Depending on the behavior of the function (e.g., increasing or decreasing), it may be possible to determine whether the approximation is an underestimate or overestimate for the definite integral.
What is the primary purpose of using Riemann sums and trapezoidal sums?
These are geometric and numerical methods used to approximate the value of a definite integral when an exact calculation is difficult or impossible.
What is the difference between uniform and nonuniform partitions in a Riemann sum?
Uniform partitions divide the interval into subintervals of equal width, while nonuniform partitions use subintervals of varying widths.

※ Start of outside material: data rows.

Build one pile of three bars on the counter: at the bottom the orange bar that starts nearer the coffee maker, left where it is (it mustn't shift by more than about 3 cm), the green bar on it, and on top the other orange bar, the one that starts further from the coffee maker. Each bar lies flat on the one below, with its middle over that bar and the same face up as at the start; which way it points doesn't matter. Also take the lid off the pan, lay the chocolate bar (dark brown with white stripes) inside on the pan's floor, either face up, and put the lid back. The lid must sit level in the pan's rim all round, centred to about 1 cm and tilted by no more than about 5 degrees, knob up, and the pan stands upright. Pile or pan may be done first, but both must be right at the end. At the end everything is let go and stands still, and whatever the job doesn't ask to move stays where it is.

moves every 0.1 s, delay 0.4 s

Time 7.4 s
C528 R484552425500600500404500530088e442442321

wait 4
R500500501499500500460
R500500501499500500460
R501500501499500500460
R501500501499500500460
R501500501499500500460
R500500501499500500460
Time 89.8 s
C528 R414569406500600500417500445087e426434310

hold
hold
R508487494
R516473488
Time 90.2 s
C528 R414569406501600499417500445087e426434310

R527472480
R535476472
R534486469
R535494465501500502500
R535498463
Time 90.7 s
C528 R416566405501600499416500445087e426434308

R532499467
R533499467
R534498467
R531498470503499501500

For a strictly increasing function, is a left Riemann sum an underestimate or overestimate?
For an increasing function, a left Riemann sum will be an underestimate for the value of the definite integral.
What is a right Riemann sum?
A method for approximating a definite integral by using rectangles whose height is determined by the function's value at the right endpoint of each subinterval.
List the four numerical methods for approximating definite integrals mentioned in the content.
The four methods are a left Riemann sum, a right Riemann sum, a midpoint Riemann sum, and a trapezoidal sum.
For a strictly increasing function, is a right Riemann sum an underestimate or overestimate?
For an increasing function, a right Riemann sum will be an overestimate for the value of the definite integral.
From what four types of representations can a definite integral be approximated?
Definite integrals can be approximated for functions represented graphically, numerically (table of values), analytically (an equation), and verbally.
What is a midpoint Riemann sum?
A method for approximating a definite integral by using rectangles whose height is determined by the function's value at the midpoint of each subinterval.
What is a left Riemann sum?
A method for approximating a definite integral by using rectangles whose height is determined by the function's value at the left endpoint of each subinterval.
What is a trapezoidal sum?
A method for approximating a definite integral by summing the areas of trapezoids formed by connecting the function's values at the endpoints of each subinterval.